Support `CutMix` for video data

keras-team / keras-cv

Industry-strength Computer Vision workflows with Keras

Other

1.01k stars 331 forks source link

Support `CutMix` for video data #2384

Closed innat closed 7 months ago

innat commented 8 months ago

Short Description

Same as 2D cutmix, the requested feature is for 3D volume.

Papers

https://arxiv.org/abs/1905.04899

Existing Implementations

Other Information

tirthasheshpatel commented 8 months ago

This should theoretically be supported since we allow any tensors of shape (..., H, W, C). I am guessing videos are just frames of images with shape (B, NUM_FRAMES, H, W, C). Not sure though, how consistent is this support across all the preprocessing layers but IMO, it should be an easy fix even if it's broken.

tirthasheshpatel commented 8 months ago

I can see an argument for temporal consistency across frames when preprocessing but that seems like too much of a stretch from what KerasCV is designed to do. If we can treat frames independently, it would be much easier to add/advertise support for video data.

innat commented 8 months ago

The above gif is generated after adjusting some computation of the image-cutmix. If it's wanted, we can send a draft PR for evaluation.

tirthasheshpatel commented 8 months ago

I don't have a strong opinion. At the first glance though, I'd be against adding this simply because you can always reshape the input tensors to make them work for videos:

import numpy as np
from keras import ops
import keras_cv
from keras_cv.layers import CutMix

videos = np.random.standard_normal((2, 5, 256, 256, 3)).astype(np.float32)
labels = ((np.random.random((2, 5)) > 0.5) * 1.).astype(np.float32)

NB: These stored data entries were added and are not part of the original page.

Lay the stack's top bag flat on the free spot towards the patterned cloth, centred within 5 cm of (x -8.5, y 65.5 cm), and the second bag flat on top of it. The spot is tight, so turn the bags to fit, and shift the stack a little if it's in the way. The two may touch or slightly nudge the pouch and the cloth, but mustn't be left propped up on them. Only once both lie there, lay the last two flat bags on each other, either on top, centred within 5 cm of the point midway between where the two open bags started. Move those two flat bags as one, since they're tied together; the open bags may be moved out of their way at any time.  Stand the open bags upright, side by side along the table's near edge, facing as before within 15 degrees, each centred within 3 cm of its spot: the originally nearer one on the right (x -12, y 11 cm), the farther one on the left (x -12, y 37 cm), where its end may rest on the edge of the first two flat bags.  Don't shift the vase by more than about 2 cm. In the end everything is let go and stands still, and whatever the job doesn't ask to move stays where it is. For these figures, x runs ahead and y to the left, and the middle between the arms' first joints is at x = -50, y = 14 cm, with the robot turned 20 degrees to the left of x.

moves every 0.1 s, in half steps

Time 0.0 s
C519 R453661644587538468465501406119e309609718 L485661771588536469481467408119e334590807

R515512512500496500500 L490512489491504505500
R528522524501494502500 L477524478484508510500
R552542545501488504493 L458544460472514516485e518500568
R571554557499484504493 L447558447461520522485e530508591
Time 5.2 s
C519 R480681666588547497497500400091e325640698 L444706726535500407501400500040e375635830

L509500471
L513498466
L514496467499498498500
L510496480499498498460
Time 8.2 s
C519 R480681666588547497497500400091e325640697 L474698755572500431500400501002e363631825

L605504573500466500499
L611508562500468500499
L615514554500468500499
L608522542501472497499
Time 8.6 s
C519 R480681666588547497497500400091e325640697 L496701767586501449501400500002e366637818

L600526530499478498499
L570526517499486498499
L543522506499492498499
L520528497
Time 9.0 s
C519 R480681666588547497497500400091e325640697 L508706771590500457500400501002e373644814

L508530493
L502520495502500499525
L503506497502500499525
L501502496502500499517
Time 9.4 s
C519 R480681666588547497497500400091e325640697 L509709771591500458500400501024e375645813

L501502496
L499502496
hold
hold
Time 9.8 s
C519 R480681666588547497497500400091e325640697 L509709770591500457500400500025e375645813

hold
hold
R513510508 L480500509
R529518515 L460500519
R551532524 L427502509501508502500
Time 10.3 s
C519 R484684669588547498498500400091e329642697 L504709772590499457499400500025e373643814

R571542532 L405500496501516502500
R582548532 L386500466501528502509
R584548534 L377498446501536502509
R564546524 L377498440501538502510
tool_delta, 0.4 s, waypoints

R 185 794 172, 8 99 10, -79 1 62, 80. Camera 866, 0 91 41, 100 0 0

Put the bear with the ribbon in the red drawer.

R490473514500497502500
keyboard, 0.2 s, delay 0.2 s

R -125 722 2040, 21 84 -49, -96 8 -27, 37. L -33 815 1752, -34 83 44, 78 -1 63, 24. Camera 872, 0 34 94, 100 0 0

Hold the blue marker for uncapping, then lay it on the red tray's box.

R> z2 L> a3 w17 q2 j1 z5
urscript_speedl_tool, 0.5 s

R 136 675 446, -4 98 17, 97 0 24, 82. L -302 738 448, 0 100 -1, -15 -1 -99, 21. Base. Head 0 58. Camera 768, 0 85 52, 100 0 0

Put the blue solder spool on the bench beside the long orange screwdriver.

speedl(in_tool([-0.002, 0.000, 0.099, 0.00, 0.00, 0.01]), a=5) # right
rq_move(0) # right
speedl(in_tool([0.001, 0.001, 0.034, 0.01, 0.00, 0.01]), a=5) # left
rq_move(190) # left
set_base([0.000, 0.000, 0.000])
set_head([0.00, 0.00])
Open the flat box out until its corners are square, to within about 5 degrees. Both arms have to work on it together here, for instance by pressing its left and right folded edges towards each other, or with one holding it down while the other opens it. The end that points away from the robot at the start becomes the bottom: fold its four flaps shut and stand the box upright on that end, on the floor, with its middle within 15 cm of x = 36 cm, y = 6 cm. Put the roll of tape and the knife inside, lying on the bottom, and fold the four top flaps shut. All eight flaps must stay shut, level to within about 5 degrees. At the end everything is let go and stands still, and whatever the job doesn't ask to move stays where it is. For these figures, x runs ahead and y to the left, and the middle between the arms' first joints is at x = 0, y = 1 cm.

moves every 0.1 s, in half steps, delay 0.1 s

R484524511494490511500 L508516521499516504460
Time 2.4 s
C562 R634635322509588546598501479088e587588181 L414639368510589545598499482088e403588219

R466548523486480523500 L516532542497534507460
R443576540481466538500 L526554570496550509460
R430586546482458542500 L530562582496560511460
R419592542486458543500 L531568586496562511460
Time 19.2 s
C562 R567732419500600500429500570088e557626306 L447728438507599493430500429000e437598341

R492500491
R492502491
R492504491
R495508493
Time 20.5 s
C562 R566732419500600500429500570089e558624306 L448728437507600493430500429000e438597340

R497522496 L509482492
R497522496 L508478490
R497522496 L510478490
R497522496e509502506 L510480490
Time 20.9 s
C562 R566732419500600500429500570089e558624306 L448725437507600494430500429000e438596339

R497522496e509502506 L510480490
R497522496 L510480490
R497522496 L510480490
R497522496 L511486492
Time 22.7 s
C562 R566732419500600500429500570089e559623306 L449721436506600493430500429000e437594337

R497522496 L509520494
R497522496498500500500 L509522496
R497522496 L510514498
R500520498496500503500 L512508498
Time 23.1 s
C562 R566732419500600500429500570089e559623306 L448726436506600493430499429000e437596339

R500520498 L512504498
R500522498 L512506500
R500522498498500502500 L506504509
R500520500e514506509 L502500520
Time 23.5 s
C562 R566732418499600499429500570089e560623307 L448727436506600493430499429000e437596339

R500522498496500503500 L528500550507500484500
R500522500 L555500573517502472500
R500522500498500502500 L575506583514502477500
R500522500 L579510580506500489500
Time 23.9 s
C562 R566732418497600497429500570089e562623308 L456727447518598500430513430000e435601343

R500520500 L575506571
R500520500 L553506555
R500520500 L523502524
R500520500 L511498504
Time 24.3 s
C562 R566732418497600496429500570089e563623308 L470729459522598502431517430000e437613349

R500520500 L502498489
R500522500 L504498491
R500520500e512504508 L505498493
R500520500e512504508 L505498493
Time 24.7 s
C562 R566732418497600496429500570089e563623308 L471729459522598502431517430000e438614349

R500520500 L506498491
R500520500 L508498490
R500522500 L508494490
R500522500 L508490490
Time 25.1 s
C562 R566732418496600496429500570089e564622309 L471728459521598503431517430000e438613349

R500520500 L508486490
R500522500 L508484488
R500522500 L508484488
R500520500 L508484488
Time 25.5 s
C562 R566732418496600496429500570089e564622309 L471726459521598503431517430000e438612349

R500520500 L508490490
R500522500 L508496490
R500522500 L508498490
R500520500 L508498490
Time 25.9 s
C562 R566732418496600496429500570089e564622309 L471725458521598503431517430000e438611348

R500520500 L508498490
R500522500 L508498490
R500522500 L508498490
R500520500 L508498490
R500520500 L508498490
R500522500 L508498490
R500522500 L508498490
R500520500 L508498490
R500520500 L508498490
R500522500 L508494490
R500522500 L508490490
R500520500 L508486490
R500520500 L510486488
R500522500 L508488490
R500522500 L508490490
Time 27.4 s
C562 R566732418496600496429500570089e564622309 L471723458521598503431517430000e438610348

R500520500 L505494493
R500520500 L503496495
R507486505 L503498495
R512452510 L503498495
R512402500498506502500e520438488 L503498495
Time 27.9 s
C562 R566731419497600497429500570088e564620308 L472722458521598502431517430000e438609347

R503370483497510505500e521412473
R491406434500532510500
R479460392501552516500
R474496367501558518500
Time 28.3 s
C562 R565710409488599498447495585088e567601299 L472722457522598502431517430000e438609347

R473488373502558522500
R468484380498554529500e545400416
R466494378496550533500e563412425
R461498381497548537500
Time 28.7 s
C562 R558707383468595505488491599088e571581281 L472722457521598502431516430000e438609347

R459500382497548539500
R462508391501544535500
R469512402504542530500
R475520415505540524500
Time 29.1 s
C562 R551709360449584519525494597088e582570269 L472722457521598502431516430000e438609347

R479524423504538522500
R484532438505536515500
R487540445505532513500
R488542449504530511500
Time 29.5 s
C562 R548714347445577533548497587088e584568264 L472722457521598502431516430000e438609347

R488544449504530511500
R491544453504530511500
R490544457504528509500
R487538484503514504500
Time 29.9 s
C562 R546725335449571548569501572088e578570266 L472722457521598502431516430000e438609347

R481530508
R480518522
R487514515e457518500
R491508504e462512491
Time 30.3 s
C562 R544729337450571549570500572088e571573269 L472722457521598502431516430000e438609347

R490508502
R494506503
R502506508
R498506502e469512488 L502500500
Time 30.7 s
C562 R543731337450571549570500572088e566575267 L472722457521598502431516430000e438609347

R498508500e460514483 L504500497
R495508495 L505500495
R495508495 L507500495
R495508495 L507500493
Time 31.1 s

B, F, H, W, C = tuple(videos.shape)
images = ops.reshape(videos, (B * F, H, W, C))
labels = ops.reshape(labels, (B * F))
augmented = keras_cv.layers.CutMix()({"images": images, "labels": labels})
augmented = augmented["images"]
augmented = ops.reshape(augmented, (B, F, augmented.shape[-3], augmented.shape[-2], augmented.shape[-1]))

augmented  # augmented videos.

Does this work for your use case @innat?

innat commented 8 months ago

I tried reshaping approach at first. In the above code example, there are couple of issue.

First, it becomes limited due to num_frames == num_classes. Second, introducing complexity for augmented labels. Third, cutmixing is happening on video_a from many video samples in a given timestep, which breaks the temporal consistency, IMO. Instead, cutmixing video_a and video_b makes such sense to me. (Same goes to MixUp).

tirthasheshpatel commented 8 months ago

Again, no strong opinion. If you have a diff, feel free to propose. It would be also nice to first identify the layers where videos need to be treated differently. Like CutMix and MixUp. If you have a list, that'd be really helpful.

github-actions[bot] commented 8 months ago

This issue is stale because it has been open for 14 days with no activity. It will be closed if no further activity occurs. Thank you.

github-actions[bot] commented 7 months ago

This issue was closed because it has been inactive for 28 days. Please reopen if you'd like to work on this further.